The following result is an immediate consequence of Theorems 1 and 3.

Corollary 1

Suppose that the total reward mean-field game \(\Gamma \) satisfies assumptions (A1–A6). Then for n big enough \((\underline{B}(\underline{X}),\underline{X})\) and \((\overline{B}(\overline{X}),\overline{X})\) are \(\varepsilon \)-weak equilibria in n-person counterparts of \(\Gamma \), \(\Gamma _n\).

5 Conclusions

In our paper we presented a model of mean-field game where each of infinitely many players controls his own continuous time Markov chain of private states, but the global state follows an ordinary differential equation. We have made two main contributions here: the first one is the generalization of this type of games to a novel model where players, instead of maximizing some payoff accumulated over the entire game, maximize the reward obtained during their lifetime, which may be different for different players. Since any dead player can be replaced after some time by a newborn one, after some time stationary behavior of the system is obtained, which is then used to define a mean-field-type equilibrium. We have provided an approximation result linking this new model with its n-player counterparts for n approaching infinity under some very mild assumptions.
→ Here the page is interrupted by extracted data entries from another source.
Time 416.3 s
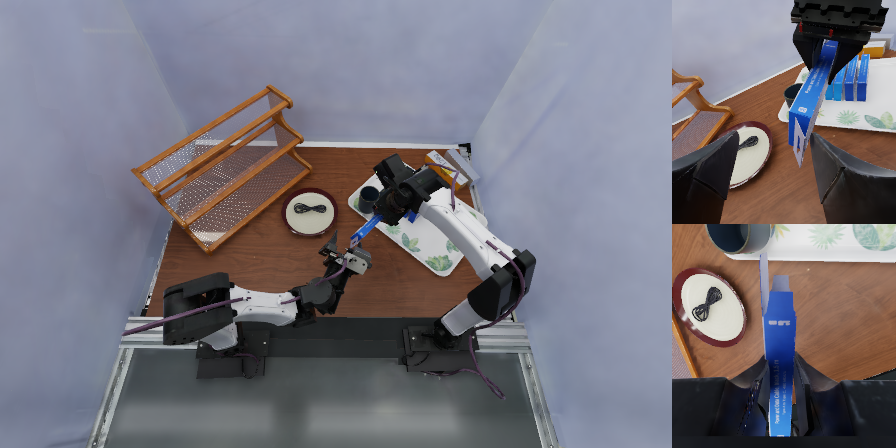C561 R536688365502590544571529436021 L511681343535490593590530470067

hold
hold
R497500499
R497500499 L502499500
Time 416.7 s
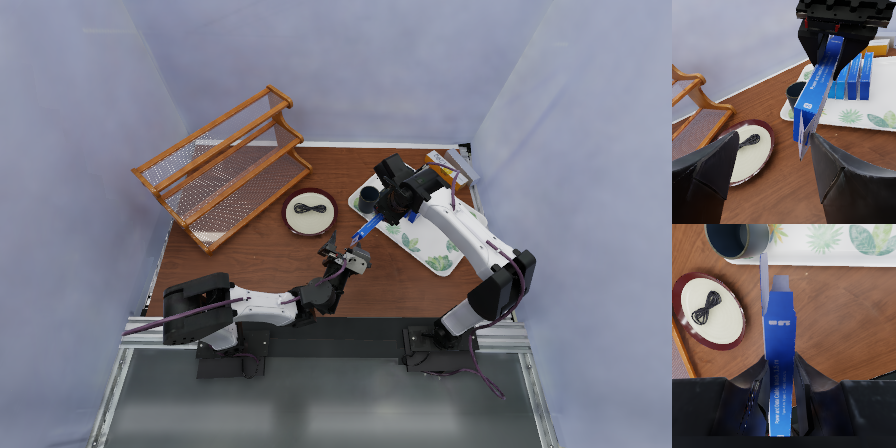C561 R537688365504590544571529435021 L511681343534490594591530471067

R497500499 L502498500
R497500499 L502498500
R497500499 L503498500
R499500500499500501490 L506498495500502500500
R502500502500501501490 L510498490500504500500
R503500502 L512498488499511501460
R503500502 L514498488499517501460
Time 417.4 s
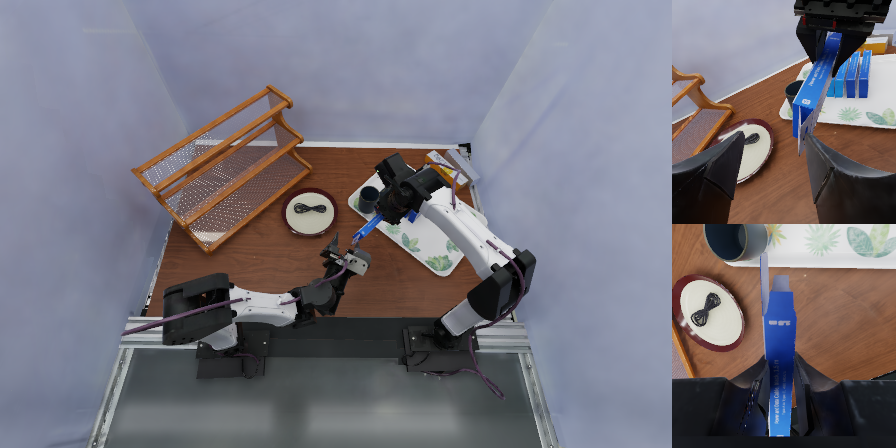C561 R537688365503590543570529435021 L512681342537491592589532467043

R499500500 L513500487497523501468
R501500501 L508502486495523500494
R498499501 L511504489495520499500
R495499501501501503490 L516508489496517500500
The second main contribution of the paper is an equilibrium-existence result for mean-field game model discussed in this paper under some strategic complementarity conditions. These assumptions differ significantly from those discussed in the mean-field game literature, as no conditions based on convexity or strict monotonicity of the functions defining our model are required. Instead, properties implying that an increase in states of most of the players makes increase in any individual’s state profitable and that an increase in one’s state makes higher actions more profitable are assumed. This allows us to obtain the existence of equilibria in strategies with some monotonicity properties as well as the convergence of a myopic learning procedure. What is important, it turns out that many real-life applications of mean-field models satisfy our strategic complementarity assumptions. However, the applications of our contributions are limited especially due to two of them: positivity of reward functions and one-dimensional state space. It will be very interesting to see a generalization of our results getting rid of these two assumptions.